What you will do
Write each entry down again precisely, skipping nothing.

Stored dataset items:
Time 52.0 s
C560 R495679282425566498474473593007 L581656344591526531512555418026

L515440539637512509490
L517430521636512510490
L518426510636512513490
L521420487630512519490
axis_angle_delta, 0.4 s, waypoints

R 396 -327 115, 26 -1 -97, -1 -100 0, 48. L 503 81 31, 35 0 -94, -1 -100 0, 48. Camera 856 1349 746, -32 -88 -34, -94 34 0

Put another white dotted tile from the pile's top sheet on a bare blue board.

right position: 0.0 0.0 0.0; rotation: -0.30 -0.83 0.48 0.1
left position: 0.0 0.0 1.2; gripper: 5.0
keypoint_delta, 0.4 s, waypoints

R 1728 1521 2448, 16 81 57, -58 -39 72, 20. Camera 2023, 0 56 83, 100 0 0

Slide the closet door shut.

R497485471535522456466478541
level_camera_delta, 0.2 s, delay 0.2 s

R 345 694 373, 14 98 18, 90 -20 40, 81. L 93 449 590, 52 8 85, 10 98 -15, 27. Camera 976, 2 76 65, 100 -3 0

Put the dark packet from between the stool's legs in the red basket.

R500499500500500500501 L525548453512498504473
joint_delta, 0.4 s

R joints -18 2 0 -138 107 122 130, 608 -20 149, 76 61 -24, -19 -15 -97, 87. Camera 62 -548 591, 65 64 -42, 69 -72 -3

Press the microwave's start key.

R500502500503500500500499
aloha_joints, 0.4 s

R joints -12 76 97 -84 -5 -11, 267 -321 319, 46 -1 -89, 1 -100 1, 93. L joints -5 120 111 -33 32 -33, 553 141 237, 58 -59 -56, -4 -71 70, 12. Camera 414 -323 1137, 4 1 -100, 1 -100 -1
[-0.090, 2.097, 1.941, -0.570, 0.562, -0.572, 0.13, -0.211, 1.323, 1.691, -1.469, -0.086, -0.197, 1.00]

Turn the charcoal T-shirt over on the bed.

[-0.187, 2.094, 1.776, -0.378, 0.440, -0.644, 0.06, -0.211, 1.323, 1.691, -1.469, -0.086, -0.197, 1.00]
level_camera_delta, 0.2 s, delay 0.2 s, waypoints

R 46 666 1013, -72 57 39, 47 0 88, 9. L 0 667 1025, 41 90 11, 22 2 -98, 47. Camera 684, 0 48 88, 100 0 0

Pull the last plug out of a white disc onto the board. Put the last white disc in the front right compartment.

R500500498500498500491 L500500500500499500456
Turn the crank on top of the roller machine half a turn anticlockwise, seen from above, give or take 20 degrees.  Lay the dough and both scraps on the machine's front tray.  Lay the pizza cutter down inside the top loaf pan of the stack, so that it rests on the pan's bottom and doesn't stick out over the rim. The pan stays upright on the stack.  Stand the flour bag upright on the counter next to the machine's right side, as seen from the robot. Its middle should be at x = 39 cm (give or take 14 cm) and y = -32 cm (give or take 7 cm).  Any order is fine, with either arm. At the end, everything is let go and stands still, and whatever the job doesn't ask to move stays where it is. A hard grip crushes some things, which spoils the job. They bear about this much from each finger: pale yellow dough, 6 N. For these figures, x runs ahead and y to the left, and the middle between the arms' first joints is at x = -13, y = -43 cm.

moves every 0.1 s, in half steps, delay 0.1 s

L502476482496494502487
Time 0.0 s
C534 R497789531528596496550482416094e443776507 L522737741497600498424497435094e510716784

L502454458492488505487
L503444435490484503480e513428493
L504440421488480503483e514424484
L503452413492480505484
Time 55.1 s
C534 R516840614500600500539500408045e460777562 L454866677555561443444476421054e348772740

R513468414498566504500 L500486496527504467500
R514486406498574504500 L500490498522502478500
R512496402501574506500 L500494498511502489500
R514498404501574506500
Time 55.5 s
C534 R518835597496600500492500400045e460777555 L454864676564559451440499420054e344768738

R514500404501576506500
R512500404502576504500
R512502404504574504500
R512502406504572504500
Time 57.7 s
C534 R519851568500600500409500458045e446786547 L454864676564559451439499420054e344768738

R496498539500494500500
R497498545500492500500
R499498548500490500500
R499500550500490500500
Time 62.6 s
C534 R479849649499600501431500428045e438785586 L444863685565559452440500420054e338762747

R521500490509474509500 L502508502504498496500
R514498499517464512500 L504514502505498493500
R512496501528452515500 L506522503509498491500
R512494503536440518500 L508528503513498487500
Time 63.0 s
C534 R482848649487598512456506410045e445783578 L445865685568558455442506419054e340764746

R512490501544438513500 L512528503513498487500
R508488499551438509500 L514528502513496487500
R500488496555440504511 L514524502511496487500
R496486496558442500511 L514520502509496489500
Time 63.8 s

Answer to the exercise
Time 52.0 s
C560 R495679282425566498474473593007 L581656344591526531512555418026

L515440539637512509490
L517430521636512510490
L518426510636512513490
L521420487630512519490
axis_angle_delta, 0.4 s, waypoints

R 396 -327 115, 26 -1 -97, -1 -100 0, 48. L 503 81 31, 35 0 -94, -1 -100 0, 48. Camera 856 1349 746, -32 -88 -34, -94 34 0

Put another white dotted tile from the pile's top sheet on a bare blue board.

right position: 0.0 0.0 0.0; rotation: -0.30 -0.83 0.48 0.1
left position: 0.0 0.0 1.2; gripper: 5.0
keypoint_delta, 0.4 s, waypoints

R 1728 1521 2448, 16 81 57, -58 -39 72, 20. Camera 2023, 0 56 83, 100 0 0

Slide the closet door shut.

R497485471535522456466478541
level_camera_delta, 0.2 s, delay 0.2 s

R 345 694 373, 14 98 18, 90 -20 40, 81. L 93 449 590, 52 8 85, 10 98 -15, 27. Camera 976, 2 76 65, 100 -3 0

Put the dark packet from between the stool's legs in the red basket.

R500499500500500500501 L525548453512498504473
joint_delta, 0.4 s

R joints -18 2 0 -138 107 122 130, 608 -20 149, 76 61 -24, -19 -15 -97, 87. Camera 62 -548 591, 65 64 -42, 69 -72 -3

Press the microwave's start key.

R500502500503500500500499
aloha_joints, 0.4 s

R joints -12 76 97 -84 -5 -11, 267 -321 319, 46 -1 -89, 1 -100 1, 93. L joints -5 120 111 -33 32 -33, 553 141 237, 58 -59 -56, -4 -71 70, 12. Camera 414 -323 1137, 4 1 -100, 1 -100 -1
[-0.090, 2.097, 1.941, -0.570, 0.562, -0.572, 0.13, -0.211, 1.323, 1.691, -1.469, -0.086, -0.197, 1.00]

Turn the charcoal T-shirt over on the bed.

[-0.187, 2.094, 1.776, -0.378, 0.440, -0.644, 0.06, -0.211, 1.323, 1.691, -1.469, -0.086, -0.197, 1.00]
level_camera_delta, 0.2 s, delay 0.2 s, waypoints

R 46 666 1013, -72 57 39, 47 0 88, 9. L 0 667 1025, 41 90 11, 22 2 -98, 47. Camera 684, 0 48 88, 100 0 0

Pull the last plug out of a white disc onto the board. Put the last white disc in the front right compartment.

R500500498500498500491 L500500500500499500456
Turn the crank on top of the roller machine half a turn anticlockwise, seen from above, give or take 20 degrees.  Lay the dough and both scraps on the machine's front tray.  Lay the pizza cutter down inside the top loaf pan of the stack, so that it rests on the pan's bottom and doesn't stick out over the rim. The pan stays upright on the stack.  Stand the flour bag upright on the counter next to the machine's right side, as seen from the robot. Its middle should be at x = 39 cm (give or take 14 cm) and y = -32 cm (give or take 7 cm).  Any order is fine, with either arm. At the end, everything is let go and stands still, and whatever the job doesn't ask to move stays where it is. A hard grip crushes some things, which spoils the job. They bear about this much from each finger: pale yellow dough, 6 N. For these figures, x runs ahead and y to the left, and the middle between the arms' first joints is at x = -13, y = -43 cm.

moves every 0.1 s, in half steps, delay 0.1 s

L502476482496494502487
Time 0.0 s
C534 R497789531528596496550482416094e443776507 L522737741497600498424497435094e510716784

L502454458492488505487
L503444435490484503480e513428493
L504440421488480503483e514424484
L503452413492480505484
Time 55.1 s
C534 R516840614500600500539500408045e460777562 L454866677555561443444476421054e348772740

R513468414498566504500 L500486496527504467500
R514486406498574504500 L500490498522502478500
R512496402501574506500 L500494498511502489500
R514498404501574506500
Time 55.5 s
C534 R518835597496600500492500400045e460777555 L454864676564559451440499420054e344768738

R514500404501576506500
R512500404502576504500
R512502404504574504500
R512502406504572504500
Time 57.7 s
C534 R519851568500600500409500458045e446786547 L454864676564559451439499420054e344768738

R496498539500494500500
R497498545500492500500
R499498548500490500500
R499500550500490500500
Time 62.6 s
C534 R479849649499600501431500428045e438785586 L444863685565559452440500420054e338762747

R521500490509474509500 L502508502504498496500
R514498499517464512500 L504514502505498493500
R512496501528452515500 L506522503509498491500
R512494503536440518500 L508528503513498487500
Time 63.0 s
C534 R482848649487598512456506410045e445783578 L445865685568558455442506419054e340764746

R512490501544438513500 L512528503513498487500
R508488499551438509500 L514528502513496487500
R500488496555440504511 L514524502511496487500
R496486496558442500511 L514520502509496489500
Time 63.8 s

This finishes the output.